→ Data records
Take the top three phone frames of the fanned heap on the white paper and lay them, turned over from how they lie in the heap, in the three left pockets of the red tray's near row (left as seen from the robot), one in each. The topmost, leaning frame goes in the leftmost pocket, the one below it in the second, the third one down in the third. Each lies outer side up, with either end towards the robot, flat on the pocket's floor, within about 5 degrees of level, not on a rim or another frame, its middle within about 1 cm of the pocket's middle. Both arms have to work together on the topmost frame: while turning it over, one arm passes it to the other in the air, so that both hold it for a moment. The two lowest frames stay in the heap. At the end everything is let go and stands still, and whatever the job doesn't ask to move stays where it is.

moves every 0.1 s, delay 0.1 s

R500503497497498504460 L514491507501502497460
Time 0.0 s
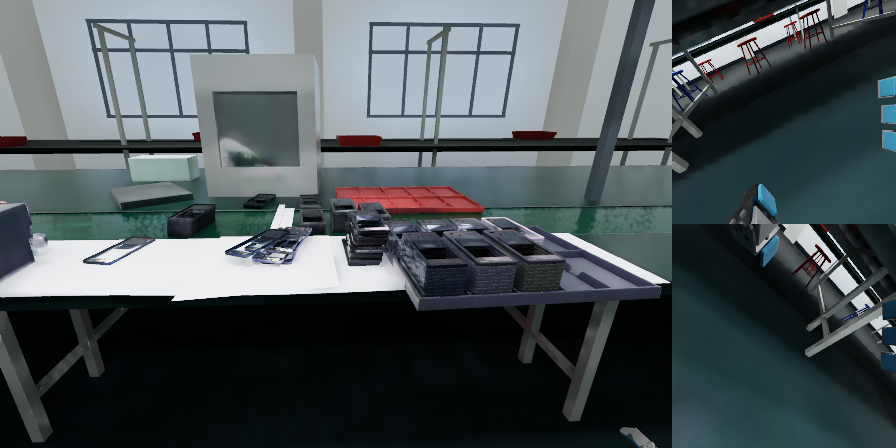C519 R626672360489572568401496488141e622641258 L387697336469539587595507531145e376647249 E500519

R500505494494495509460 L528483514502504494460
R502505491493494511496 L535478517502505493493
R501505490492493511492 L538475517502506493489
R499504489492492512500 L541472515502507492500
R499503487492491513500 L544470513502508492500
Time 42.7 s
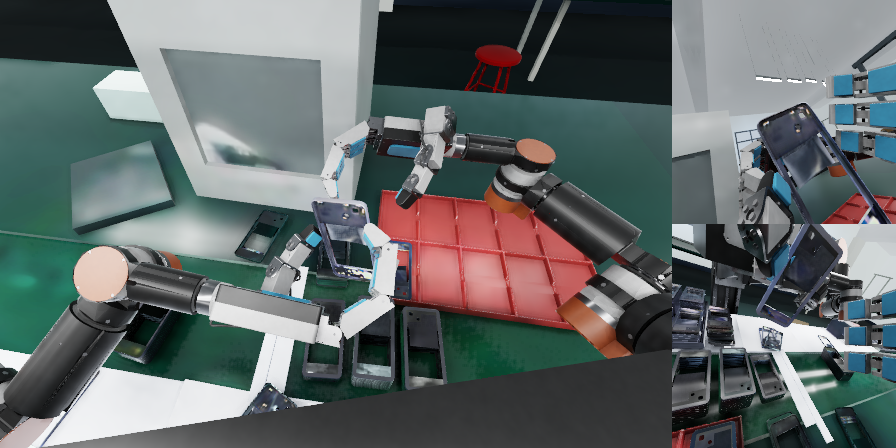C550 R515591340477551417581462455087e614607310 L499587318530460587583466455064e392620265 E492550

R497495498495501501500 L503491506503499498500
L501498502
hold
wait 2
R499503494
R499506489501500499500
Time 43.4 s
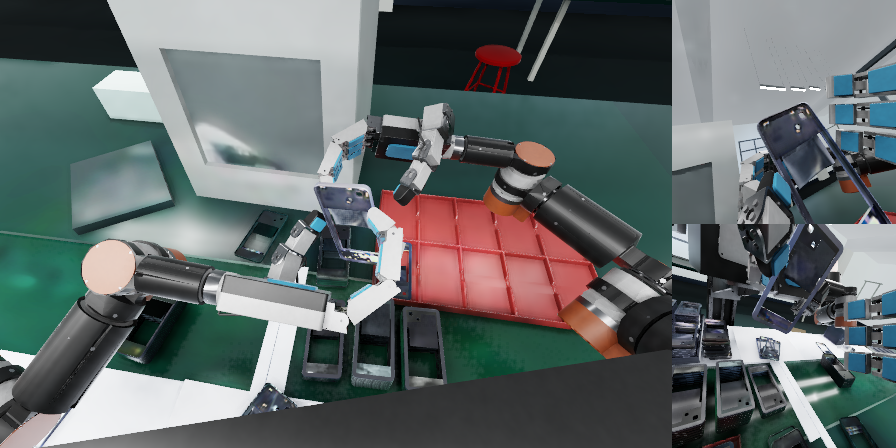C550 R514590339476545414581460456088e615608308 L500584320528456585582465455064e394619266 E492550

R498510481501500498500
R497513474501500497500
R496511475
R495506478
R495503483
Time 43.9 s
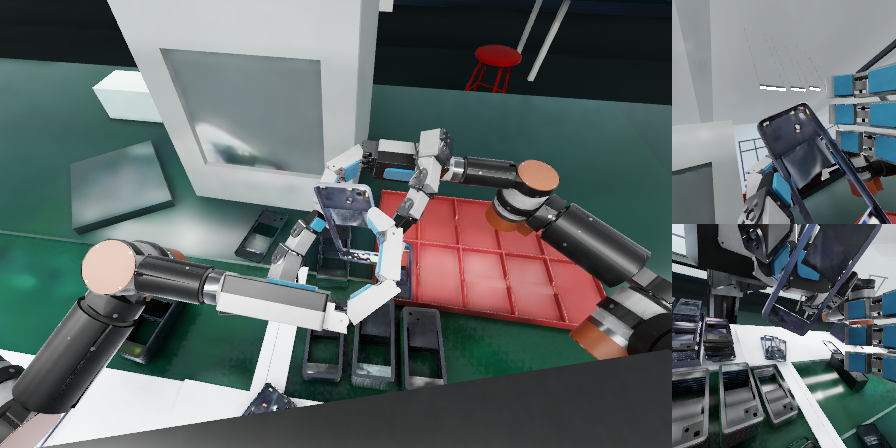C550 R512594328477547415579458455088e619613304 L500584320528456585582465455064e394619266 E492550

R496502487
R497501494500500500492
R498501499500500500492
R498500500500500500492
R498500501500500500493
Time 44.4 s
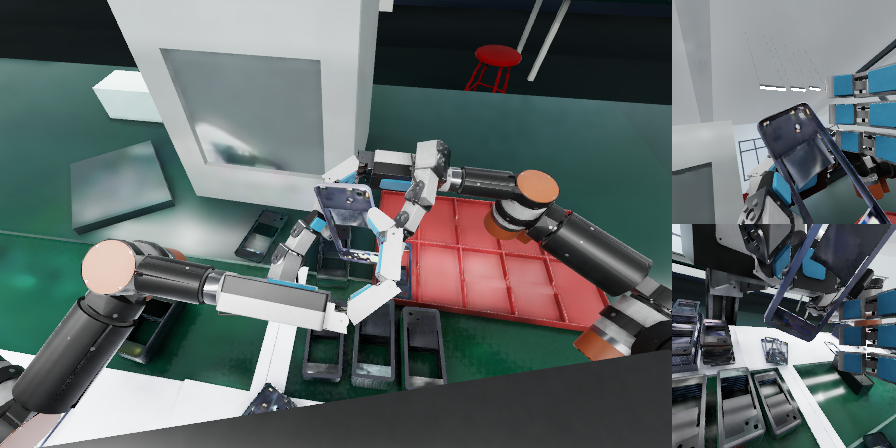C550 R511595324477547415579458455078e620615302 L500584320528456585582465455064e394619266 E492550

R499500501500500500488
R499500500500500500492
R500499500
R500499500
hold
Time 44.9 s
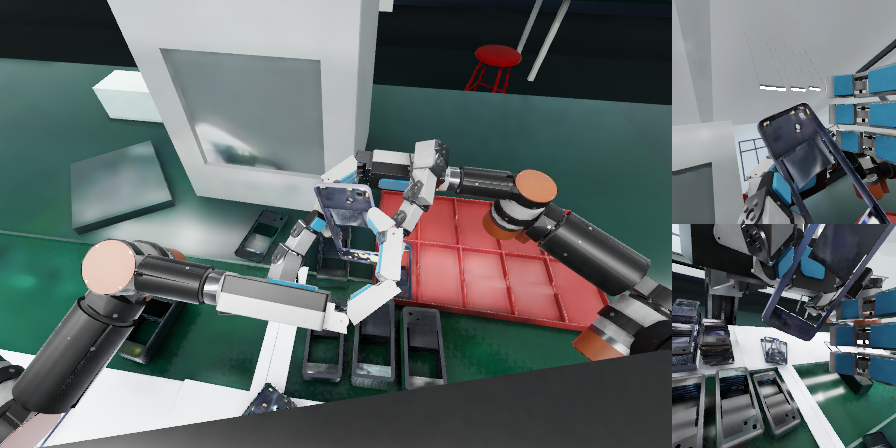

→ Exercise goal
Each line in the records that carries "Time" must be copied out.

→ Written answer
Time 0.0 s
Time 42.7 s
Time 43.4 s
Time 43.9 s
Time 44.4 s
Time 44.9 s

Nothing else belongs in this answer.